Assignment #7

Chapter 8 - Conditional Manatees

This chapter introduced interactions, which allow for the association between a predictor and an outcome to depend upon the value of another predictor. While you can’t see them in a DAG, interactions can be important for making accurate inferences. Interactions can be difficult to interpret, and so the chapter also introduced triptych plots that help in visualizing the effect of an interaction. No new coding skills were introduced, but the statistical models considered were among the most complicated so far in the book.
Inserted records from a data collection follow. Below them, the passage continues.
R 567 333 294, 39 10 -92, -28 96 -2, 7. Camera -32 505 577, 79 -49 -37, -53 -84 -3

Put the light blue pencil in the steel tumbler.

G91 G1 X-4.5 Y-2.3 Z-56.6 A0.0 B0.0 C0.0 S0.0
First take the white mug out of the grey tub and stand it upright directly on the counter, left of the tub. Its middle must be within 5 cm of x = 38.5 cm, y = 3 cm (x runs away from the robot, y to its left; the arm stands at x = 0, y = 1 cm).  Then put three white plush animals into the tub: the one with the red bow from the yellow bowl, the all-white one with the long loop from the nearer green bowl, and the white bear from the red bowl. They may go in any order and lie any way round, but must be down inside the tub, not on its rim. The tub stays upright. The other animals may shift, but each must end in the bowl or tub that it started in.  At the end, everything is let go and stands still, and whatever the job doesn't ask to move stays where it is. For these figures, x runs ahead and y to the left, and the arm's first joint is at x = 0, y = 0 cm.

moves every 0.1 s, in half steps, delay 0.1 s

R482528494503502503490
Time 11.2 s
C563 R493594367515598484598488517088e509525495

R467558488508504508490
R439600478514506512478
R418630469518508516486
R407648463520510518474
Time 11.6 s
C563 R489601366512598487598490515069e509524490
Place each answer inside the code chunk (grey box). The code chunks should contain a text response or a code that completes/answers the question or activity requested. Make sure to include plots if the question requests them. Problems are labeled Easy (E), Medium (M), and Hard(H).
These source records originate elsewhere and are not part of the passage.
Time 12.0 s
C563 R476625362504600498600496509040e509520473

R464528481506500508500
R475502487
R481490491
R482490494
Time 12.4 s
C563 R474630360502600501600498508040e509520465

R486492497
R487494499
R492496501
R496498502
Finally, upon completion, name your final output .html file as: YourName_ANLY505-Year-Semester.html and publish the assignment to your R Pubs account and submit the link to Canvas. Each question is worth 5 points.

Questions

8E1. For each of the causal relationships below, name a hypothetical third variable that would lead to an interaction effect:

1. Bread dough rises because of yeast.
2. Education leads to higher income.
3. Gasoline makes a car go.

# 1. Temperature. Because yeast is active only in certain range of temperature.
# 2. Age. Usually the longer people get educated, the higher degree and amount of knowledge they will have, which usually leads to the higher income.
# 3. Engine status. A good engine with nice oil efficiency could lead to the car go further.
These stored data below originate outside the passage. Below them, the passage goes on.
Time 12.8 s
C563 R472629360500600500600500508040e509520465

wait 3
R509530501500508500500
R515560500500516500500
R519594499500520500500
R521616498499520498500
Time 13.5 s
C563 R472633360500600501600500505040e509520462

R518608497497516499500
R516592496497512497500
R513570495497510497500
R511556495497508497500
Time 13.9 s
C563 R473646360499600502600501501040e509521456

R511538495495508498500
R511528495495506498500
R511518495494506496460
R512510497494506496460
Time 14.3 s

8E2. Which of the following explanations invokes an interaction?

1. Caramelizing onions requires cooking over low heat and making sure the onions do not dry out.
2. A car will go faster when it has more cylinders or when it has a better fuel injector.
3. Most people acquire their political beliefs from their parents, unless they get them instead from their friends.
4. Intelligent animal species tend to be either highly social or have manipulative appendages (hands, tentacles, etc.).

# I believe 1,2, 4 invokes an interaction. 
# For 1, water and low heat interact to the onions.
# For 2, number of cylinders and quality of fuel injector interact to the car's speed.
# For 3, parents and friends don't interact. It's the either or relationship.
# For 4, the level of sociality and manipulative appendages interact with the intelligence and determine the level of intelligence.

8E3. For each of the explanations in 8E2, write a linear model that expresses the stated relationship.

# 1. μ_i = β_W*W_i + β_T*T_i + β_TW*T_iW_i
# 2. μ_i = β_C*C_i + β_F*F_i + β_CF*C_iF_i
# 3. μ_i = β_P*P_i + β_F*F_i
# 4. μ_i = β_S*S_i + β_A*A_i + β_SA*S_iA_i

8M1. Recall the tulips example from the chapter. Suppose another set of treatments adjusted the temperature in the greenhouse over two levels: cold and hot. The data in the chapter were collected at the cold temperature. You find none of the plants grown under the hot temperature developed any blooms at all, regardless of the water and shade levels. Can you explain this result in terms of interactions between water, shade, and temperature?

# Based on the question, we know that the relationships between blossoms and water, and blossoms and shade are depended on the temperature. Therefore, we would have a single three-way interaction (water-shade- temperature) and three two-way interactions (water-shade, water-temperature, shade-temperature).

8M2. Can you invent a regression equation that would make the bloom size zero, whenever the temperature is hot?

# The regression equantion would be:
# μ_i = α + β_W*W_i + β_S*S_i + β_T*T_i + β_WS*W_iS_i + β_WT*W_iT_i + β_ST*S_iT_i + β_WST*W_iS_iT_i

# Now, if we set water, shade and temperature to 1, we would get:
# μ_i|w=1,S=1,T=1 = α + β_W + β_S + β_T + β_WS + β_WT + β_ST + β_WST

# Let's group them by the temperature:
# μ_i|w=1,S=1,T=1 = (α + β_T) + (β_W + β_WT) + (β_S + β_ST) + (β_WS + β_WST)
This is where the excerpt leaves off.